--- a/text/smallblobs.tex	Mon May 31 23:42:37 2010 -0700
+++ b/text/smallblobs.tex	Tue Jun 01 11:34:03 2010 -0700
@@ -98,12 +98,15 @@
 
 We've finally reached the point where we can define a map $s: \bc_*(M) \to \bc^{\cU}_*(M)$, and then a homotopy $h:\bc_*(M) \to \bc_{*+1}(M)$ so that $dh+hd=i\circ s$.  We have
 $$s(b) = \sum_{m=0}^{k} \sum_{i \in \{1, \ldots, k\}^{m} \setminus \Delta} (-1)^{\sigma(i)}  \ev(\restrict{\phi_{i(b)}}{x_0 = 0} \tensor b_i),$$
-where the sum is over sequences without repeats $i=(i_1,\ldots,i_m)$ in $\{1,\ldots,k\}$, with $0\leq m \leq k$ (we're using $\Delta$ here to indicate the generalized diagonal, where any two entries coincide), $\sigma(i)$ is something to do with $i$, $i(b)$ denotes the increasing sequence of blob configurations
+where the sum is over sequences without repeats $i=(i_1,\ldots,i_m)$ in $\{1,\ldots,k\}$, with $0\leq m \leq k$ (we're using $\Delta$ here to indicate the generalized diagonal, where any two entries coincide), $\sigma(i)$ is defined blow, $i(b)$ denotes the increasing sequence of blob configurations
 $$\beta_{(i_1,\ldots,i_m)} \prec \beta_{(i_2,\ldots,i_m)} \prec \cdots \prec \beta_{()},$$
 and, as usual, $b_i$ denotes $b$ with blobs $i_1, \ldots, i_m$ erased.

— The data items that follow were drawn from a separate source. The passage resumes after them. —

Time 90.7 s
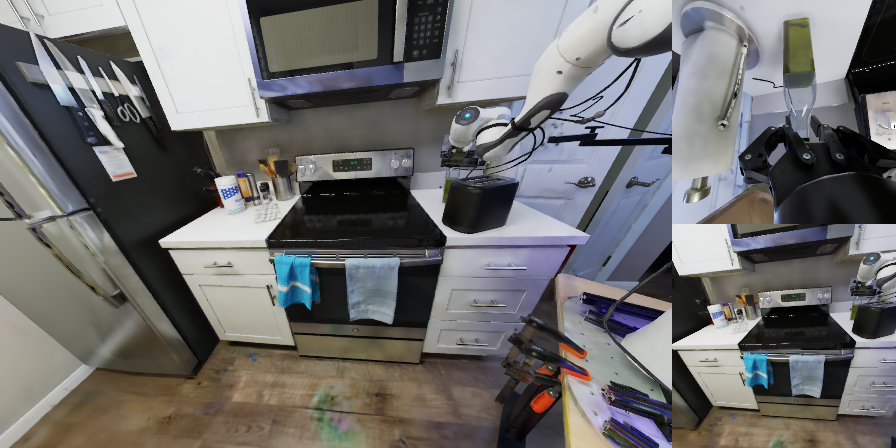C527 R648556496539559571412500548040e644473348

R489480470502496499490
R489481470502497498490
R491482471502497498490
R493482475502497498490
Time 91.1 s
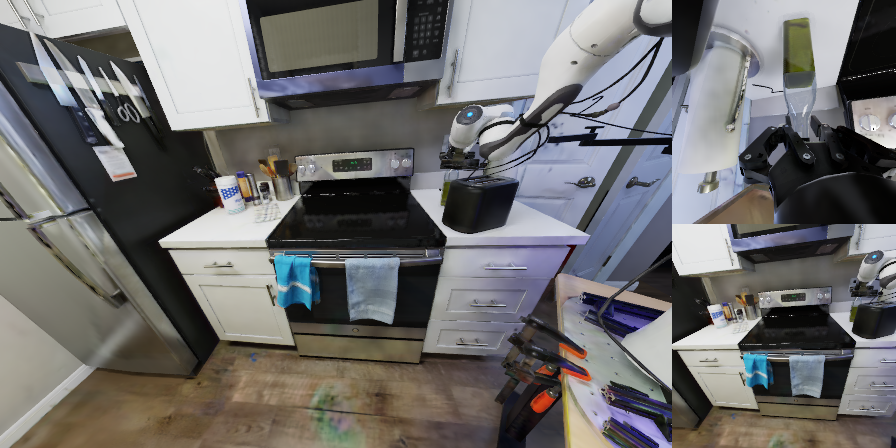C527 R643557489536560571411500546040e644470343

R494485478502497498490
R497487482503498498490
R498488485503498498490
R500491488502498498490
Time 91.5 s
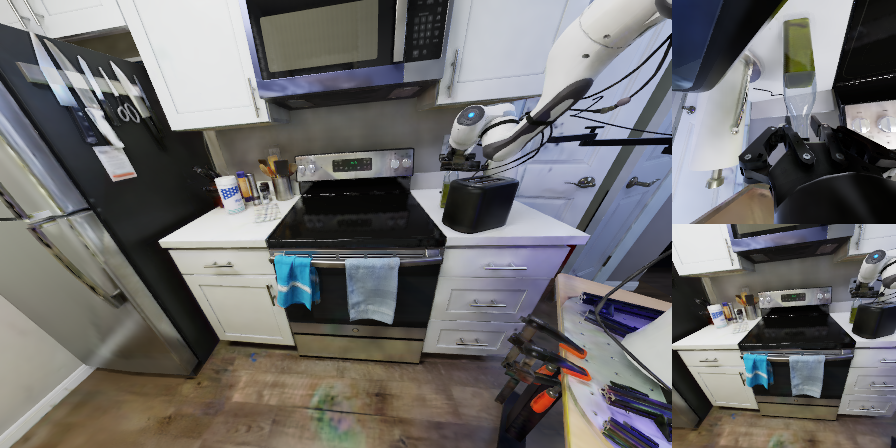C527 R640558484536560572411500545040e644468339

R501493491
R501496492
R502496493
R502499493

 The homotopy $h:\bc_*(M) \to \bc_{*+1}(M)$ is similarly given by
 $$h(b) = \sum_{m=0}^{k} \sum_{i} (-1)^{\sigma(i)} \ev(\phi_{i(b)}, b_i).$$
 
+Given a sequence $a \in \{1, \ldots, k\}^{m-1} \setminus \Delta$ and $1 \leq b \leq k$ with $b \not \in a$, denote by $a \!\downarrow_b\in \{1, \ldots, k-1\}^{m-1} \setminus \Delta$ the sequence obtained by reducing by 1 each entry of $a$ which is greater than $b$. Then $\sigma(i) = 0$ or $1$ is defined recursively by $\sigma() = 0$, and 
+$$\sigma(ab) = \sigma(a \!\downarrow_b) + m + b + 1 \mod{2}.$$
+
 Before completing the proof, we unpack this definition for $b \in \bc_2(M)$, a $2$-blob. We'll write $\beta$ for the underlying balls (either nested or disjoint).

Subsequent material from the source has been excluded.